I study these stories and the truth becomes clear. If we learn how to listen like God, we hear what matters.
You can make more friends in two months by becoming more interested in other people than you can in two years by trying to get people interested in you. DALE CARNEGIE
January 5 / Read Proverbs 1:1-9
Listening: with Honor
Listen, my child, to what your father teaches you. Don't neglect your mother's teaching. What you learn from them will ... clothe you with honor. Proverbs 1:8-9
As a young bride, I worked hard to learn the first secret of staying married—how to listen. To pay attention. To hear feelings, not just words. Then not to judge—or rush to talk. To let the Holy Spirit empower me to hear. A faith walk, yes. Listening is like that.
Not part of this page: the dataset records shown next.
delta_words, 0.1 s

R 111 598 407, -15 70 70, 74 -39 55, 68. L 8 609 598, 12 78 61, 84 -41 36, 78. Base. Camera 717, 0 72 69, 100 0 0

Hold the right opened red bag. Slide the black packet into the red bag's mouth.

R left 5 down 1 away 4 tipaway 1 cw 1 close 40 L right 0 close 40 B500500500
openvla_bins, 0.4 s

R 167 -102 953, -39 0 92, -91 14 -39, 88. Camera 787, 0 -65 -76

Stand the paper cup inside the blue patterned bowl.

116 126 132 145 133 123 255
Then in today's Scripture, God raises the stakes—pleading with us to listen, not just to anybody, but to parents. But the teenager in us reels. Listen to parents? Nothing will be harder. Even if parents are wise. Or loving. Or perfect. Or even downright bad. Or even downright dangerous.
Yet God says we should listen—not because all parents teach us how to live—but in the case of ungodly parents, because they teach us how not to live. It's the position of respect that God seems to care most about in this exchange. That is, we listen to parents—not because they're perfect parents, but because they are our parents, period. Then as we listen, we release God's ability to clothe us with His honor.
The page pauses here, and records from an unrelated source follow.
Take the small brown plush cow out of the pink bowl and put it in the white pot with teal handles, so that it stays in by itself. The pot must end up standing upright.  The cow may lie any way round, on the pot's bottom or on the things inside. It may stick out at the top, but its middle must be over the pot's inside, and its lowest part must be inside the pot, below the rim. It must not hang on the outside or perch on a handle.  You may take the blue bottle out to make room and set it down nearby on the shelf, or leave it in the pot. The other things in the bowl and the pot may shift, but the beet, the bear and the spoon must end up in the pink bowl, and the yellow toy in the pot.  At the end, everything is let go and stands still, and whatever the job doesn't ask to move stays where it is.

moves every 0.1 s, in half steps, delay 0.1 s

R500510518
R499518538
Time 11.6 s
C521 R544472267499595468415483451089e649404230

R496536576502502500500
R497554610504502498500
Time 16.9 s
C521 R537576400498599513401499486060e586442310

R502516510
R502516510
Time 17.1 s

Thinking on this, I turn to the Ten Commandments, pondering that provocative promise: "Honor your father and your mother, so that you may live long in the land the Lord your God is giving you" (Exodus 20:12, niv).
But surely this isn't just about living a long life. It's about living long in whatever territory God has set aside for you to serve Him.
If you're not living well in the land God has set aside for you, this Scripture provides the antidote. Listen to your parents. Still can't? Cry to the Holy Spirit to empower you. The blessing? You learn to listen to others. To spouses and to children. To coworkers and to neighbors. To friends. Even to enemies.
In our listening, we learn. But also we gain—a blessed garb of empowered honor.
The first duty of love is to listen. PAUL TILLICH
January 6 / Read Deuteronomy 30:19-20
Listening: To Life Listen to his voice, and hold fast to him. For the Lord is your life. Deuteronomy 30:20, NIV
Helen Keller couldn't hear. She couldn't see. But early on, the renowned civic servant found a priceless way around those problems. She found a friend who listened. According to Keller's autobiography, The Story of My Life, her first little friend—after Keller became deaf and blind following illness at age nineteen months—was the young daughter of the Keller family's cook.
We spent a great deal of time in the kitchen, kneading dough balls, helping make ice-cream, grinding coffee, quarreling over the cake-bowl, and feeding the hens and turkeys that swarmed about the kitchen steps.... I could not tell Martha Washington when I wanted to go egg-hunting, but I would double my hands and put them on the ground, which meant something round in the grass, and Martha always understood.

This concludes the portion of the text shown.